The relentless demand for artificial intelligence chips is now hitting the pockets of smartphone buyers. Apple has announced price increases across its iPhone range, citing soaring costs for the advanced semiconductors that power its latest AI features. The move, which adds 5% to 8% to retail prices in the UK, is a stark reminder that the AI gold rush has a cost. And British tech firms are watching nervously as the ripple effects threaten to slow production and squeeze margins.
The immediate culprit is the global competition for high-bandwidth memory and cutting-edge processors. TSMC and Samsung, the world's leading chip foundries, have raised their prices by double digits over the past year, passing on the cost of building new fabrication plants and the scarcity of advanced packaging capacity. Apple, the largest consumer of these chips outside the data centre, has little choice but to pass on these costs. For consumers, this means paying more for the latest iPhones just as inflation begins to moderate elsewhere. It is a bitter pill for the Bank of England's rate-setters, who had hoped that goods inflation was finally easing.
But the pain does not stop on the high street. The British tech sector, which relies heavily on importing these chips for everything from electric vehicles to medical devices, is now facing its own supply squeeze. Smaller firms, which lack the pricing power of Apple, are being forced to delay product launches or swallow the higher costs, eating into already thin margins. The British Venture Capital Association reports that over a third of its member companies are rethinking their next funding rounds as component costs surge.

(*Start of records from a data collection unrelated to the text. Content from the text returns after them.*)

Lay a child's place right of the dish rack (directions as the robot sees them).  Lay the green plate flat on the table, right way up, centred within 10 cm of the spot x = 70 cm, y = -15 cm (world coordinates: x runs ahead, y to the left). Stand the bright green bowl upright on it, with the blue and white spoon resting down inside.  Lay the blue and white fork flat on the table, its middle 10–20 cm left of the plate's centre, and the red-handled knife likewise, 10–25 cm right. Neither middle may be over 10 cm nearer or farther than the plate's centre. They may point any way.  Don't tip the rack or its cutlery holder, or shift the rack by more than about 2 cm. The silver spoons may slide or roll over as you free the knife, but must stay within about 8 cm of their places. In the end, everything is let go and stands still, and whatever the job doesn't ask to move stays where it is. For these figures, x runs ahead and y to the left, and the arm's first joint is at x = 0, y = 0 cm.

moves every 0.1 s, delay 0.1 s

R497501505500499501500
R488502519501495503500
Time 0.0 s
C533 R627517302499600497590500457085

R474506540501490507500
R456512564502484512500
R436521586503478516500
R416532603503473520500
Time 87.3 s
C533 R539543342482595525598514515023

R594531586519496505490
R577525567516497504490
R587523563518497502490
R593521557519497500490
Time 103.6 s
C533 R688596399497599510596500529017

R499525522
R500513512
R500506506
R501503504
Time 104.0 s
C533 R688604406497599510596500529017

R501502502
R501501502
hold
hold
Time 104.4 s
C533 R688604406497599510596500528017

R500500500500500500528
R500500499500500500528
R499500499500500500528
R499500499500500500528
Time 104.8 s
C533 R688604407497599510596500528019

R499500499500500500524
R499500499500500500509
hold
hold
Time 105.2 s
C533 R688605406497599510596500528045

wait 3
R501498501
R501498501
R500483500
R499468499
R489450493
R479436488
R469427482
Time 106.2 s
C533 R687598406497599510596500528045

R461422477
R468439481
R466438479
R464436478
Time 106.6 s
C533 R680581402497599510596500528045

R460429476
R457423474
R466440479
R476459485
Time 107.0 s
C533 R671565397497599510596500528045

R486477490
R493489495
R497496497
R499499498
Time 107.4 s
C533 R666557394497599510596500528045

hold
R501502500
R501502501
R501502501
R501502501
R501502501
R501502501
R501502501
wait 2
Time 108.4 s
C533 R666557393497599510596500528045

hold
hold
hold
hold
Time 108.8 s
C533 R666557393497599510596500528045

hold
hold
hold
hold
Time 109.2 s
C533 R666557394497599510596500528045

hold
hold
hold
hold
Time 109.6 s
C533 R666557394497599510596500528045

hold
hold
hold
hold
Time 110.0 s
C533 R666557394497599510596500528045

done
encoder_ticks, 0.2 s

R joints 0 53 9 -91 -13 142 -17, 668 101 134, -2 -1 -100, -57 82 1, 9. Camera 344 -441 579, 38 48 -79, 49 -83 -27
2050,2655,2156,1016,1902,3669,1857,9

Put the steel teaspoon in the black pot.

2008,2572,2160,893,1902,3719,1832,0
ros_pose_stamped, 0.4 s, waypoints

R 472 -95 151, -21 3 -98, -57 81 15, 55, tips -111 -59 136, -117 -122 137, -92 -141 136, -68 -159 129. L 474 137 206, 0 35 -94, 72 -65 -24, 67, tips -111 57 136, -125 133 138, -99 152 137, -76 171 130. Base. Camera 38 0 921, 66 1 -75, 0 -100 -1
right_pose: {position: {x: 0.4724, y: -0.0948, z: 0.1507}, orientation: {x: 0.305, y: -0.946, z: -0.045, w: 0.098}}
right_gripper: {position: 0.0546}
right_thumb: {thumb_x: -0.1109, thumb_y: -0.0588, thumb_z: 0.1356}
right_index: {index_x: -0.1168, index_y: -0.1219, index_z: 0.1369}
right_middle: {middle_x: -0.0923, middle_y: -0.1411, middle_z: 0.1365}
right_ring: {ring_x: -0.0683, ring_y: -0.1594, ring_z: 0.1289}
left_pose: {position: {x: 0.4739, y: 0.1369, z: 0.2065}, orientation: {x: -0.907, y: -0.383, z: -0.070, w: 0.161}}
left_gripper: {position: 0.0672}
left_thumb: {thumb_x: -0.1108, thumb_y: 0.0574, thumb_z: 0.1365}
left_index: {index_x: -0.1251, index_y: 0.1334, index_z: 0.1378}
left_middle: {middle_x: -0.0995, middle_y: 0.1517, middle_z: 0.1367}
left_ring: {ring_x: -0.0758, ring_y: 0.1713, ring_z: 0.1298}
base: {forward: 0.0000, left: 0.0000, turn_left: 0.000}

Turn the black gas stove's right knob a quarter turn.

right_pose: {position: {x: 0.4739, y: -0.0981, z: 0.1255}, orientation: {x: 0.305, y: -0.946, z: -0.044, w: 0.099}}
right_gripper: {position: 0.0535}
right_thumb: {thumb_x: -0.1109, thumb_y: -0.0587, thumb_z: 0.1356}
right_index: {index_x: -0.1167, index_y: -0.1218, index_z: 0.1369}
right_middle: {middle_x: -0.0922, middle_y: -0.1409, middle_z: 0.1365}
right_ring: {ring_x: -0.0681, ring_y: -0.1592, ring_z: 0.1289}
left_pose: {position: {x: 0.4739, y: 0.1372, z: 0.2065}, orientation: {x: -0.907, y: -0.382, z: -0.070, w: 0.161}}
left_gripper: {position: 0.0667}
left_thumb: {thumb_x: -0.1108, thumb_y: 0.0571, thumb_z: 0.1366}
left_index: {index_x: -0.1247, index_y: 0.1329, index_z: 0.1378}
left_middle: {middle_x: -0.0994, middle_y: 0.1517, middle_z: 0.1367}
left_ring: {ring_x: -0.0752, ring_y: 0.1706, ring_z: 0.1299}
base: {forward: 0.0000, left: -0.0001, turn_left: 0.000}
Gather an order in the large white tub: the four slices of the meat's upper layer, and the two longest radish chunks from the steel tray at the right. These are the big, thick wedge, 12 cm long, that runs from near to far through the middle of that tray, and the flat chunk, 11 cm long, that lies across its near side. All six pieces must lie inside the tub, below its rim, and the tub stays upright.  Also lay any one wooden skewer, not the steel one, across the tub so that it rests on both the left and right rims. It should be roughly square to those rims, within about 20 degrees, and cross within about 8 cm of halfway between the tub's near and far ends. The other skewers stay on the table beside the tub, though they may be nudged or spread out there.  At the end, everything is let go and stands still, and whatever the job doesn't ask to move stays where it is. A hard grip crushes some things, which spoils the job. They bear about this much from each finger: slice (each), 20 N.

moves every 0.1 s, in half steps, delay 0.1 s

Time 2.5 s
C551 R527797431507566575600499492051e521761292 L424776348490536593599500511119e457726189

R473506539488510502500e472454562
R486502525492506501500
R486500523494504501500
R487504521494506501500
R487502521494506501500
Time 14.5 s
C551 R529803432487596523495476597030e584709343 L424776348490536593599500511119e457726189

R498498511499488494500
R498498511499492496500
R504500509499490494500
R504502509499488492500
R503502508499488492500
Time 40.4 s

This is a classic case of demand-pull inflation, but with a twist. The AI boom is not just driving up prices; it is also diverting supply away from consumer electronics and into data centres. The likes of Microsoft and Google are hoovering up every available chip to build their AI infrastructure, leaving less for the rest of the economy. The result is a bottleneck that is likely to persist for at least another 18 months, according to industry analysts.
The government's much-vaunted 'National Semiconductor Strategy', which promised billions in subsidies, looks increasingly inadequate. The plan focuses on long-term research and niche manufacturing, but it does nothing to address the immediate shortage of advanced chips that British firms need to stay competitive. The Treasury will be watching the inflation figures with unease, as another round of price rises could force the Bank of England to delay rate cuts. That would be a double blow for the tech sector, which needs cheap capital to invest in growth.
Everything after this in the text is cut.